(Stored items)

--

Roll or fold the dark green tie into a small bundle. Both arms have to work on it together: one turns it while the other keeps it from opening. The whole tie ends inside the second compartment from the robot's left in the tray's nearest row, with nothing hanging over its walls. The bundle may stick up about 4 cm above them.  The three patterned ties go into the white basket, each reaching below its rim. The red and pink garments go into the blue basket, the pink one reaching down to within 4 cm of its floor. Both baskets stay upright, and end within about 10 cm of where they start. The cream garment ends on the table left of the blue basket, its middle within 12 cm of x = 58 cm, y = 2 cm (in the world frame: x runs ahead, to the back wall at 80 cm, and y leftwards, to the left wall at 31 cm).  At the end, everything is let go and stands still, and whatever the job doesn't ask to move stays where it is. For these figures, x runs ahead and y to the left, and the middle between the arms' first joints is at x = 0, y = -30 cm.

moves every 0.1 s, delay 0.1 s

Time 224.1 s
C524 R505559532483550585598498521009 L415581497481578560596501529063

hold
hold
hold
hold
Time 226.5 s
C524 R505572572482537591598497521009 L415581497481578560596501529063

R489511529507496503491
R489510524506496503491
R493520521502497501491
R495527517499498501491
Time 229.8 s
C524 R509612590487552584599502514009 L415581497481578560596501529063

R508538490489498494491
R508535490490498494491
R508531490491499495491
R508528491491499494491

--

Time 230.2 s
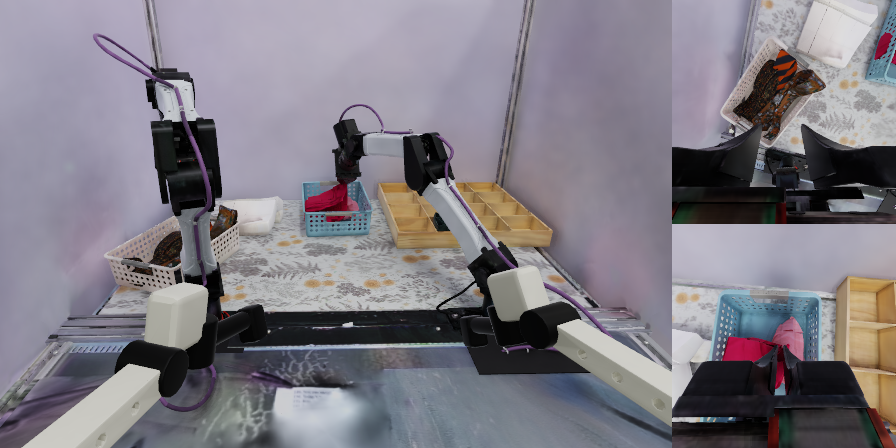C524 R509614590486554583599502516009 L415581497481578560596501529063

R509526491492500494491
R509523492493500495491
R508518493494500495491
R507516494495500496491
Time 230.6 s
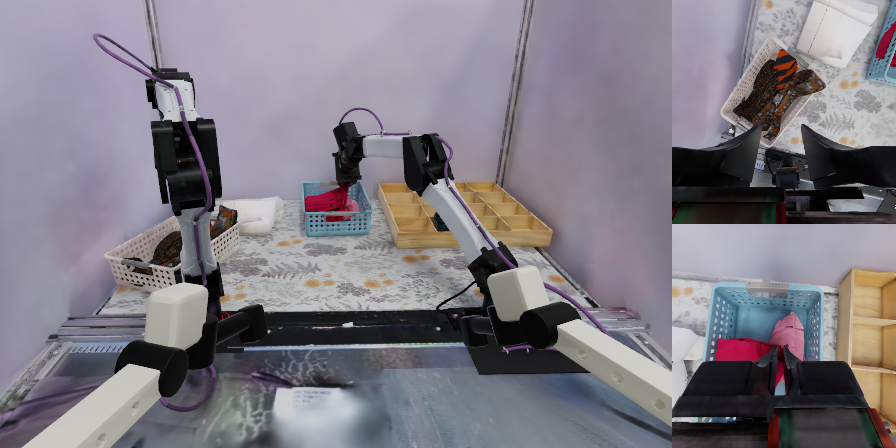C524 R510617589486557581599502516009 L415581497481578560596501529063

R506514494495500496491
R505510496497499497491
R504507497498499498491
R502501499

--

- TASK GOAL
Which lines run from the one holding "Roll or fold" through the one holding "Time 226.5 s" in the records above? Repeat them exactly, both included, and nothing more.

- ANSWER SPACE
Roll or fold the dark green tie into a small bundle. Both arms have to work on it together: one turns it while the other keeps it from opening. The whole tie ends inside the second compartment from the robot's left in the tray's nearest row, with nothing hanging over its walls. The bundle may stick up about 4 cm above them.  The three patterned ties go into the white basket, each reaching below its rim. The red and pink garments go into the blue basket, the pink one reaching down to within 4 cm of its floor. Both baskets stay upright, and end within about 10 cm of where they start. The cream garment ends on the table left of the blue basket, its middle within 12 cm of x = 58 cm, y = 2 cm (in the world frame: x runs ahead, to the back wall at 80 cm, and y leftwards, to the left wall at 31 cm).  At the end, everything is let go and stands still, and whatever the job doesn't ask to move stays where it is. For these figures, x runs ahead and y to the left, and the middle between the arms' first joints is at x = 0, y = -30 cm.

moves every 0.1 s, delay 0.1 s

Time 224.1 s
C524 R505559532483550585598498521009 L415581497481578560596501529063

hold
hold
hold
hold
Time 226.5 s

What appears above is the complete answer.